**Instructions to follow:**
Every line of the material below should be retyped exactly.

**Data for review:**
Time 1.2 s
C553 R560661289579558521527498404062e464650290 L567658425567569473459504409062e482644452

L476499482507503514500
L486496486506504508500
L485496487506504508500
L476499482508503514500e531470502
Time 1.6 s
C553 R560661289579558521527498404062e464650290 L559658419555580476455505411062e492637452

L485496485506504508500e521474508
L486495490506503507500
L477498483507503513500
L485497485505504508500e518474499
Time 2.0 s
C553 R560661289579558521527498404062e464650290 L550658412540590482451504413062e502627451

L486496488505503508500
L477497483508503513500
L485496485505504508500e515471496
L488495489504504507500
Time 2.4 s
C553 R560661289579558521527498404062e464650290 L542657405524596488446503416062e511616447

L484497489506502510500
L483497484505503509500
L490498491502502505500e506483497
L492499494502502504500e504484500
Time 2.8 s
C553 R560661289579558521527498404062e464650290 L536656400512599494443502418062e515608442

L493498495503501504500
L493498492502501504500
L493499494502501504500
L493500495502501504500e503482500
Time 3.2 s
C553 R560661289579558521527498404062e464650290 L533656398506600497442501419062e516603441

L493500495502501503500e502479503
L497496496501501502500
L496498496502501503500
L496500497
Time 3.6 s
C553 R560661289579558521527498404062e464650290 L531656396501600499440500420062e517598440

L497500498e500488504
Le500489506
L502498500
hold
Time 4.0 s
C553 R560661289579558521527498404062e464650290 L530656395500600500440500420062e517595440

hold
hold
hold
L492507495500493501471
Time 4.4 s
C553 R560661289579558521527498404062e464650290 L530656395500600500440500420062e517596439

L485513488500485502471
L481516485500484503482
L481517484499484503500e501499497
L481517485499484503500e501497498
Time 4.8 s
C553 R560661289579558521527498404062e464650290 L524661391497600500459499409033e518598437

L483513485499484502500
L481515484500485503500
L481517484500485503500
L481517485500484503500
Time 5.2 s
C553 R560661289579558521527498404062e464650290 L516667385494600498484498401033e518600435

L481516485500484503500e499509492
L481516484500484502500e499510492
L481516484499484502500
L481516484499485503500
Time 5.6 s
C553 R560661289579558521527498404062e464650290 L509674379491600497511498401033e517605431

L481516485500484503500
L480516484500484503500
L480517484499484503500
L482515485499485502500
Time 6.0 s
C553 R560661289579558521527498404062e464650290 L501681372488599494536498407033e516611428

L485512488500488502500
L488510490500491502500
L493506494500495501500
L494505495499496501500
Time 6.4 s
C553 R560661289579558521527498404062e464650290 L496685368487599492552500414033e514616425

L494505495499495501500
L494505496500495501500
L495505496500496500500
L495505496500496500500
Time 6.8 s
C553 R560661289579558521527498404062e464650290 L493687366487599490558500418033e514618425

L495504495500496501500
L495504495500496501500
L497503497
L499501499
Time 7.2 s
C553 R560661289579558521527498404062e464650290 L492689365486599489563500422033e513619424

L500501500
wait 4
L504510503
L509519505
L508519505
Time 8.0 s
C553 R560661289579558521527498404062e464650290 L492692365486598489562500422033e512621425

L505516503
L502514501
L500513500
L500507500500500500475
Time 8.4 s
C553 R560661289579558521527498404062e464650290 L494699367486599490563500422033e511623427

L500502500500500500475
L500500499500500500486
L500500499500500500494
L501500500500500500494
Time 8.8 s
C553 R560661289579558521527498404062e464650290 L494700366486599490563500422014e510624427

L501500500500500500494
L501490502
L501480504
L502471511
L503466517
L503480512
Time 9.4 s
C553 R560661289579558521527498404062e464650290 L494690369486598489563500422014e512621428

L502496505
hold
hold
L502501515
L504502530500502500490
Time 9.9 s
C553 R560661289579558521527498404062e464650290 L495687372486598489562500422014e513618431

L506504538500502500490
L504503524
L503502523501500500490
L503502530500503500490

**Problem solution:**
Time 1.2 s
C553 R560661289579558521527498404062e464650290 L567658425567569473459504409062e482644452

L476499482507503514500
L486496486506504508500
L485496487506504508500
L476499482508503514500e531470502
Time 1.6 s
C553 R560661289579558521527498404062e464650290 L559658419555580476455505411062e492637452

L485496485506504508500e521474508
L486495490506503507500
L477498483507503513500
L485497485505504508500e518474499
Time 2.0 s
C553 R560661289579558521527498404062e464650290 L550658412540590482451504413062e502627451

L486496488505503508500
L477497483508503513500
L485496485505504508500e515471496
L488495489504504507500
Time 2.4 s
C553 R560661289579558521527498404062e464650290 L542657405524596488446503416062e511616447

L484497489506502510500
L483497484505503509500
L490498491502502505500e506483497
L492499494502502504500e504484500
Time 2.8 s
C553 R560661289579558521527498404062e464650290 L536656400512599494443502418062e515608442

L493498495503501504500
L493498492502501504500
L493499494502501504500
L493500495502501504500e503482500
Time 3.2 s
C553 R560661289579558521527498404062e464650290 L533656398506600497442501419062e516603441

L493500495502501503500e502479503
L497496496501501502500
L496498496502501503500
L496500497
Time 3.6 s
C553 R560661289579558521527498404062e464650290 L531656396501600499440500420062e517598440

L497500498e500488504
Le500489506
L502498500
hold
Time 4.0 s
C553 R560661289579558521527498404062e464650290 L530656395500600500440500420062e517595440

hold
hold
hold
L492507495500493501471
Time 4.4 s
C553 R560661289579558521527498404062e464650290 L530656395500600500440500420062e517596439

L485513488500485502471
L481516485500484503482
L481517484499484503500e501499497
L481517485499484503500e501497498
Time 4.8 s
C553 R560661289579558521527498404062e464650290 L524661391497600500459499409033e518598437

L483513485499484502500
L481515484500485503500
L481517484500485503500
L481517485500484503500
Time 5.2 s
C553 R560661289579558521527498404062e464650290 L516667385494600498484498401033e518600435

L481516485500484503500e499509492
L481516484500484502500e499510492
L481516484499484502500
L481516484499485503500
Time 5.6 s
C553 R560661289579558521527498404062e464650290 L509674379491600497511498401033e517605431

L481516485500484503500
L480516484500484503500
L480517484499484503500
L482515485499485502500
Time 6.0 s
C553 R560661289579558521527498404062e464650290 L501681372488599494536498407033e516611428

L485512488500488502500
L488510490500491502500
L493506494500495501500
L494505495499496501500
Time 6.4 s
C553 R560661289579558521527498404062e464650290 L496685368487599492552500414033e514616425

L494505495499495501500
L494505496500495501500
L495505496500496500500
L495505496500496500500
Time 6.8 s
C553 R560661289579558521527498404062e464650290 L493687366487599490558500418033e514618425

L495504495500496501500
L495504495500496501500
L497503497
L499501499
Time 7.2 s
C553 R560661289579558521527498404062e464650290 L492689365486599489563500422033e513619424

L500501500
wait 4
L504510503
L509519505
L508519505
Time 8.0 s
C553 R560661289579558521527498404062e464650290 L492692365486598489562500422033e512621425

L505516503
L502514501
L500513500
L500507500500500500475
Time 8.4 s
C553 R560661289579558521527498404062e464650290 L494699367486599490563500422033e511623427

L500502500500500500475
L500500499500500500486
L500500499500500500494
L501500500500500500494
Time 8.8 s
C553 R560661289579558521527498404062e464650290 L494700366486599490563500422014e510624427

L501500500500500500494
L501490502
L501480504
L502471511
L503466517
L503480512
Time 9.4 s
C553 R560661289579558521527498404062e464650290 L494690369486598489563500422014e512621428

L502496505
hold
hold
L502501515
L504502530500502500490
Time 9.9 s
C553 R560661289579558521527498404062e464650290 L495687372486598489562500422014e513618431

L506504538500502500490
L504503524
L503502523501500500490
L503502530500503500490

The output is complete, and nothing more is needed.